說不上來爲什麽,唐綿綿竟然……覺得想哭!
“綿綿。”
時清歡擡起手,輕撫着唐綿綿的鬓發。
“你看,我們真是一模一樣,連卷發都是一樣……綿綿,你要好好的,手術,把病治好。你還年輕,你才24歲,你還有大把大把的時光,以前沒有的,以後,都會有的!”
“……”
唐綿綿牙關緊咬,唇瓣卻在顫抖。
時清歡深吸口氣,接着說道。
“姐姐,隻拜托你一件事,行嗎?”
“……”唐綿綿盯着她,一言不發。
“你……”時清歡哽咽着,請求道,“好好對楮墨,好好對他……楮墨他,在感情方面,單純耿直,綿綿,你幫姐姐,對他好一點!”
說到這裏,時清歡終是忍不住,側過臉,淚水滑落。
時清歡擡起手來,擦擦淚水。
強忍着,笑。
“綿綿,姐姐心疼你,希望你好好的。你不必認我……隻要你好好的,就行了。你和楮墨,以後要好好的啊。”
她最愛的兩個人,一定要過的好!
“……”
唐綿綿盯着她,眼眶發紅,強忍着淚水,沒有讓它掉下來。
她死撐着,并不發表任何說法。
“那,姐姐走了。”
時清歡哽咽着,“姐姐還會來看你……放心,我會偷偷來的,不會讓楮墨發現。
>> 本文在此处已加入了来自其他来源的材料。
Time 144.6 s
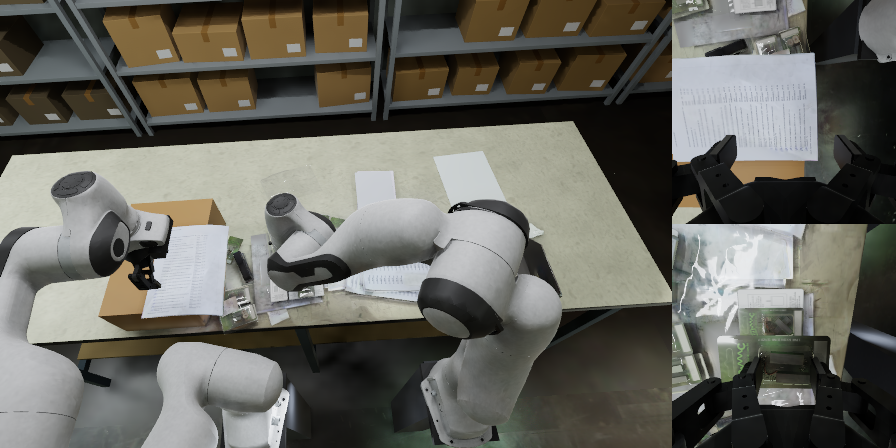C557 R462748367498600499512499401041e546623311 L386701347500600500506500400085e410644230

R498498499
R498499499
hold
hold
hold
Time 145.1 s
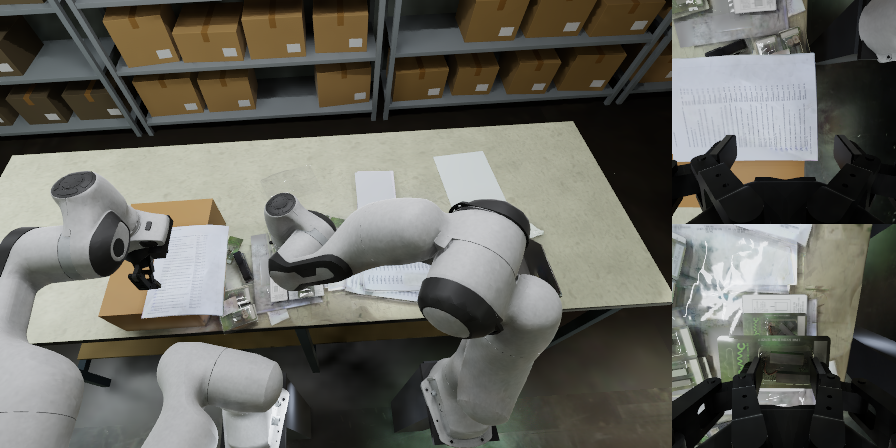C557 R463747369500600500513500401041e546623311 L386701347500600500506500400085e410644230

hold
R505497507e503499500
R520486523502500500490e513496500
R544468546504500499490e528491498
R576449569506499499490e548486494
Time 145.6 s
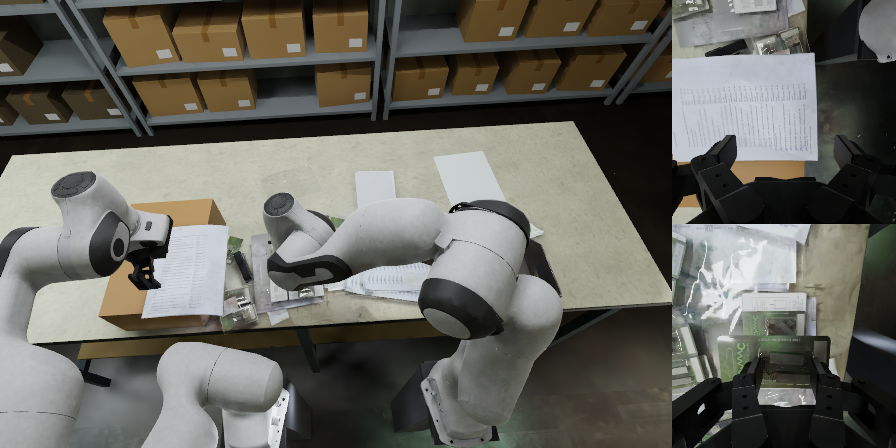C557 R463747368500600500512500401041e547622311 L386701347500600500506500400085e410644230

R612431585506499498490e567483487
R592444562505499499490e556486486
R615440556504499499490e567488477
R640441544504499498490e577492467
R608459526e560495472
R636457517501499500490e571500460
那我走了……”
臨走前,她突然頓了下。
“對了……”
時清歡擡手,從頭上取下那隻珍珠發卡,“你的頭發亂了,姐姐幫你别一下。”
唐綿綿竟然沒有動,時清歡湊過來,替她把亂發理了理,然後用那隻珍珠發夾别好了。
“好了。”
時清歡笑笑,“那……姐姐走了。”
她轉過身,默默出去。從始至終,唐綿綿沒有動,似乎也沒有什麽表情。